PEMENUHAN KEBUTUHAN YANG INSYA ALLAH....

Belum lengkap para pembuat kebijakan di negara ini menyelesaikan perangkat hukum dalam penanggulangan bencana, bencana datang tanpa permisi silih berganti. Mulai dari ditetapkannya UU PB 24/2007 pada tanggal 30 mei, Indonesia di kejutkan dengan berbagai bencana mulai dari banjir dan longsor Morowali Sulawesi Tengah sampai Gempa berkekuatan 7,9 SR pada tanggal 12 September 2007 yang mengguncang Bengkulu dan sekitarnya.

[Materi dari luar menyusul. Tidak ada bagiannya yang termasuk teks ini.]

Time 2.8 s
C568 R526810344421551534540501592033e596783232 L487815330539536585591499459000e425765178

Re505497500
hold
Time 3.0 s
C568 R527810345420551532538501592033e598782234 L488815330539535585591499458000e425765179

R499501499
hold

Entah apalagi dalih pemerintah ketika masyarakat korban bencana tidak mendapatkan haknya sebagai warga negara. PP penanggulangan bencana yang berpihak kepada masyarakat harus segera diselesaikan, karena ini berimbas kepada hak masyarakat untuk mendapatkan kehidupan yang bermartabat. Standarisasi penanganannya pun segera mungkin ditetapkan.

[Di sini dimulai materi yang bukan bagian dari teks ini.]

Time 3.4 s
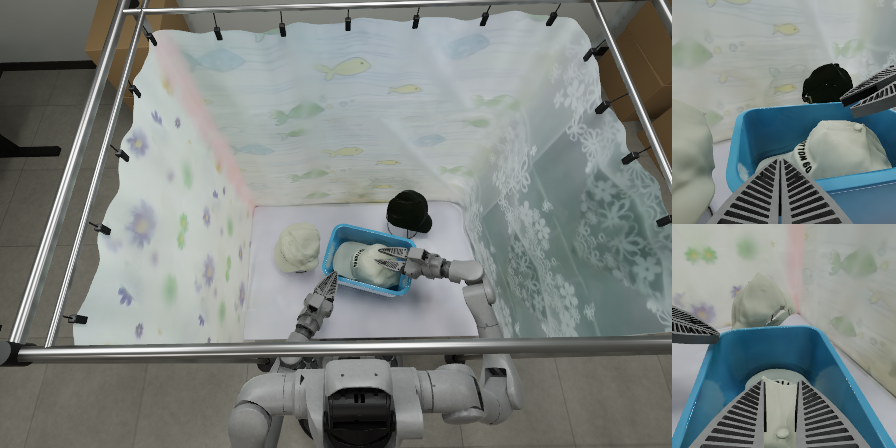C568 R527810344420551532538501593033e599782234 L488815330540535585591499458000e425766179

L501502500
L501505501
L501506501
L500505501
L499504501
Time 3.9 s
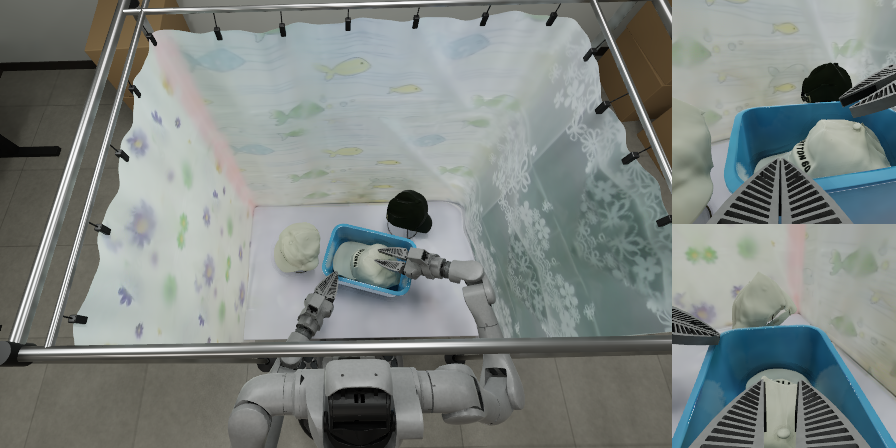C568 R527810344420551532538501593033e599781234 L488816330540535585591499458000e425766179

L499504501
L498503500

Melihat bantuan yang diberikan alakadarnya kepada masyarakat terkena bencana membuat kita semua memegang kepala dan mengusap-usap dada.” Lha ko’ satu KK cm dapat satu sarden dan 2 bungkus indomie”. Standar penanganan model apa yang kita pakai? sementara itu stok beras di bulog begitu melimpahnya. Secara psikologis, hal ini membuat masyarakat korban menjadi makin terpukul. Harus ada sikap tegas bagi para pemangku kebijakan untuk bisa mendobrak gudang-gudang logistik di negara ini dengan satu alasan logis ”KEMANUSIAAN”. Hal ini penting dilakukan oleh pemerintah sesuai dengan mandat dari pembukaan UUD 1945 ”.......negara melindungi segenap rakyat dan tumpah darah....” .

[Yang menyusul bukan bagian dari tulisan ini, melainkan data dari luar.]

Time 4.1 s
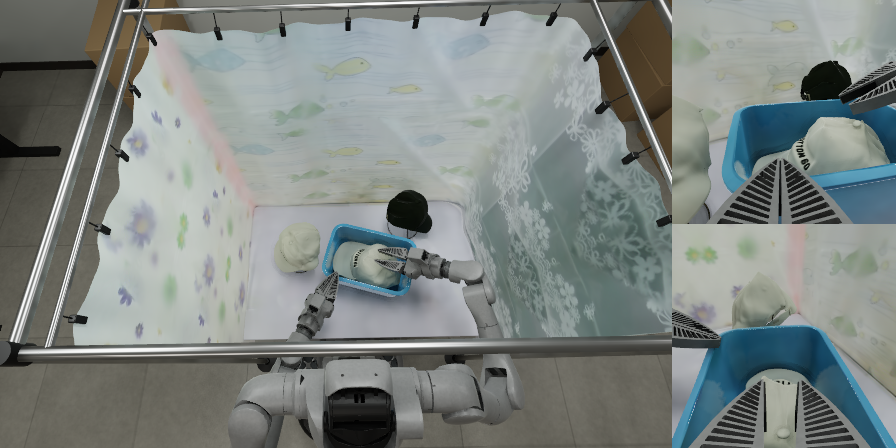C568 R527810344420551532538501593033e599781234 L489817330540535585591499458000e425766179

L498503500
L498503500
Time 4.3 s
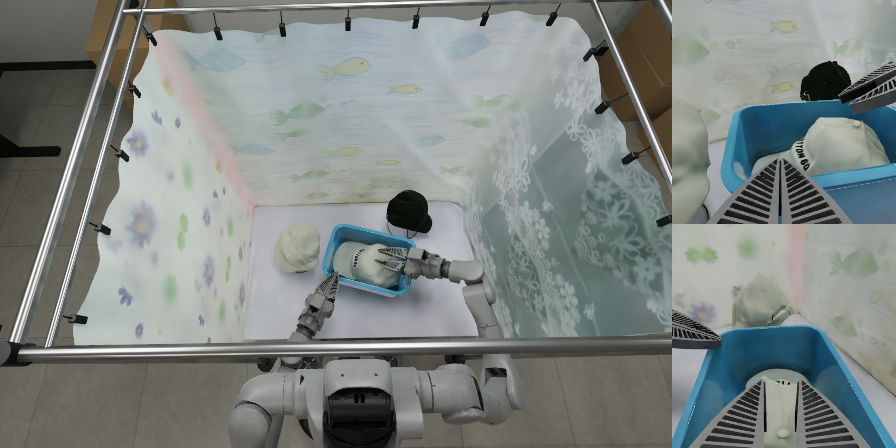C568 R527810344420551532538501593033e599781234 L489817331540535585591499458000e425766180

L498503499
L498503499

Ingin tertawa rasanya ketika menghadiri sebuah workshop penanganan masyarakat korban bencana yang diinisiasi oleh sebuah lembaga pendidikan, disitu hadir para ”imam bencana”. seorang imam yang berinisial ” T ” tidak bisa menjawab sebuah persoalan kecil dalam pemenuhan kebutuhan masyarakat korban. Tamengnya selalu kata-kata sakti ”Insya Allah” . apakah cukup orang yang sedang kelaparan dan kedinginan karena harta bendanya telah habis di hantam banjir dan longsor di suguhkan dengan kata-kata insya Allah? Klo penanganan bencana dinegara ini masih menggunakan standar insya Allah, maka Insya Allah pula warga negara ini akan mendapatkan kehidupan yang bermartabat.

” Sesungguhnya Allah tidak akan merubah nasib suatu kaum, kalau kaum itu tidak merubahnya sendiri...... ” jelas sekali Allah menuntut kita untuk berusaha merubah, bukannya pasrah semata.